I was stuck for a while on how to accurately locate the bearing
press-out holes on the wheels I'm making. My mill doesn't have enough
vertical clearance to index the blanks in a chuck. I finally chucked
the disks in the milling vise and located the #10 (~3/16") tapped
holes as close as possible to both sides of the OD of the bearing
recess by feeling the clearance of a #2 drill/countersink to the wall
with paper.

So I still design features I don't know how to make, assuming I'll
figure out something later and change the drawing to match.

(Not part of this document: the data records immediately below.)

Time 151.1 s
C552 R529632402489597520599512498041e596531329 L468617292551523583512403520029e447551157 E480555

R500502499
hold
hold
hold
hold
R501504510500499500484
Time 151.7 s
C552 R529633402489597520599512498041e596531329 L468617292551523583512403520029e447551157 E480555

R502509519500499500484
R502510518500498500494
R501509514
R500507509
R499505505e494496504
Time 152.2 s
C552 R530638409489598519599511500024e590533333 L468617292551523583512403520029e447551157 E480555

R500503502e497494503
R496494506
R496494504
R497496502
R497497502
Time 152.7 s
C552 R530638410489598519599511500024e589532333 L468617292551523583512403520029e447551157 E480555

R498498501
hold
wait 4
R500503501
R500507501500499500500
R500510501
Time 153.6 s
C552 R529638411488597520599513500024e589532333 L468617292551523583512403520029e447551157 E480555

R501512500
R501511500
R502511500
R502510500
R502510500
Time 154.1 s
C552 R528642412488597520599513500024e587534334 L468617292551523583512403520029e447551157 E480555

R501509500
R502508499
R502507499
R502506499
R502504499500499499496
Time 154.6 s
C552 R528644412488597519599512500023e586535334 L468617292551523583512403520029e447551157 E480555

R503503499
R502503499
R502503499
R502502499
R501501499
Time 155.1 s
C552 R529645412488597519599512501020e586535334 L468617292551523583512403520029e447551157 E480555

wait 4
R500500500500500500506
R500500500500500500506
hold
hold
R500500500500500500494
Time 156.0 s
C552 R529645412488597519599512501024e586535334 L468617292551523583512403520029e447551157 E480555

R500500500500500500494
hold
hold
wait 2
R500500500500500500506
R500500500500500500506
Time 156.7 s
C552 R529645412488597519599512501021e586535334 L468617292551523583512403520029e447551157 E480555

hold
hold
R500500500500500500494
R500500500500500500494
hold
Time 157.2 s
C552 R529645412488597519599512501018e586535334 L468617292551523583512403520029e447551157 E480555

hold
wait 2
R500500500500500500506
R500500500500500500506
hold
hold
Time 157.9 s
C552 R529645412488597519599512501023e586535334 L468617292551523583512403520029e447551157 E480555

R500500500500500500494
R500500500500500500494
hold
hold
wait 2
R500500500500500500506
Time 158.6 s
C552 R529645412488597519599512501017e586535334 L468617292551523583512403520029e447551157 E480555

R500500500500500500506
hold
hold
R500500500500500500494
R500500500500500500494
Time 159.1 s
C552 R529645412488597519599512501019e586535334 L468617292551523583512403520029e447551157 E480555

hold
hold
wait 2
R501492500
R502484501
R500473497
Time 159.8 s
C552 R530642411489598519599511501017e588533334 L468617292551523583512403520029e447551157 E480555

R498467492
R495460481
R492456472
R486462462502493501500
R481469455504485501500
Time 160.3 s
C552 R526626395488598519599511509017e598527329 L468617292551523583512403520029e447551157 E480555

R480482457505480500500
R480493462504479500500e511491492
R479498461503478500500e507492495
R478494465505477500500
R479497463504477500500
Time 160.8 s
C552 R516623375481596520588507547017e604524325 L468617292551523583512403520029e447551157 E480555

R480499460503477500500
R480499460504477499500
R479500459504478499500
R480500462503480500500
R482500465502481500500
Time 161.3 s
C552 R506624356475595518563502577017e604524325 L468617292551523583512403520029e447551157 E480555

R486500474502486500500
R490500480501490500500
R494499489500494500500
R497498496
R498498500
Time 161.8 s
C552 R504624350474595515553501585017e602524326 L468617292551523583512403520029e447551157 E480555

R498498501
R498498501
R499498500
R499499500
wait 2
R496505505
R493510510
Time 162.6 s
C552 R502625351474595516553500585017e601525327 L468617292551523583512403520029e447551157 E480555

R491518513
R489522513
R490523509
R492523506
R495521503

Two opposed holes were adequate when the first bearing was initially
pressed fairly hard into an 0.0004" interference fit. I could turn the
cap screws 1/6th turn alternately to press it out. The final fit is
close enough to turn the screws simultaneously with my fingers. The
electric trolley hoist will see so little use that wear if the
bearings shift isn't an issue. Mainly it will keep heavy logs away
from my feet. The HF manual I-beam trolley's bearings are quite loose
on their axles.

I'm trying to accustom myself to progressive (no-line, varifocal)
eyeglasses I bought yesterday. They shift continuously from
nearsightness correction at the top to slight magnification at the
bottom, with the result that only a few lines of text on the screen
are clear, though the sharp focus distance varies from 12" at the
bottom to seeing the bright stars Arcturus and Spica nearly as points
instead of blobs at the top. Also I can't use the larger monitors on
the shelf above the laptops without tilting my head up uncomfortably
or leaning back too far to type. Last night I detailed the CAD drawing
of the wheel axle on the 15" laptop screen, easily, instead of on the
22" display above it that I use without glasses.

I lost my previous company-issue glasses at a volunteer construction
project a few weeks ago after taking them off to start a balky
generator. They were probably trampled into the dirt, run over by a
skid-steer, then buried under tons of sand. Providentially I kept an
older pair in the car.

-jsw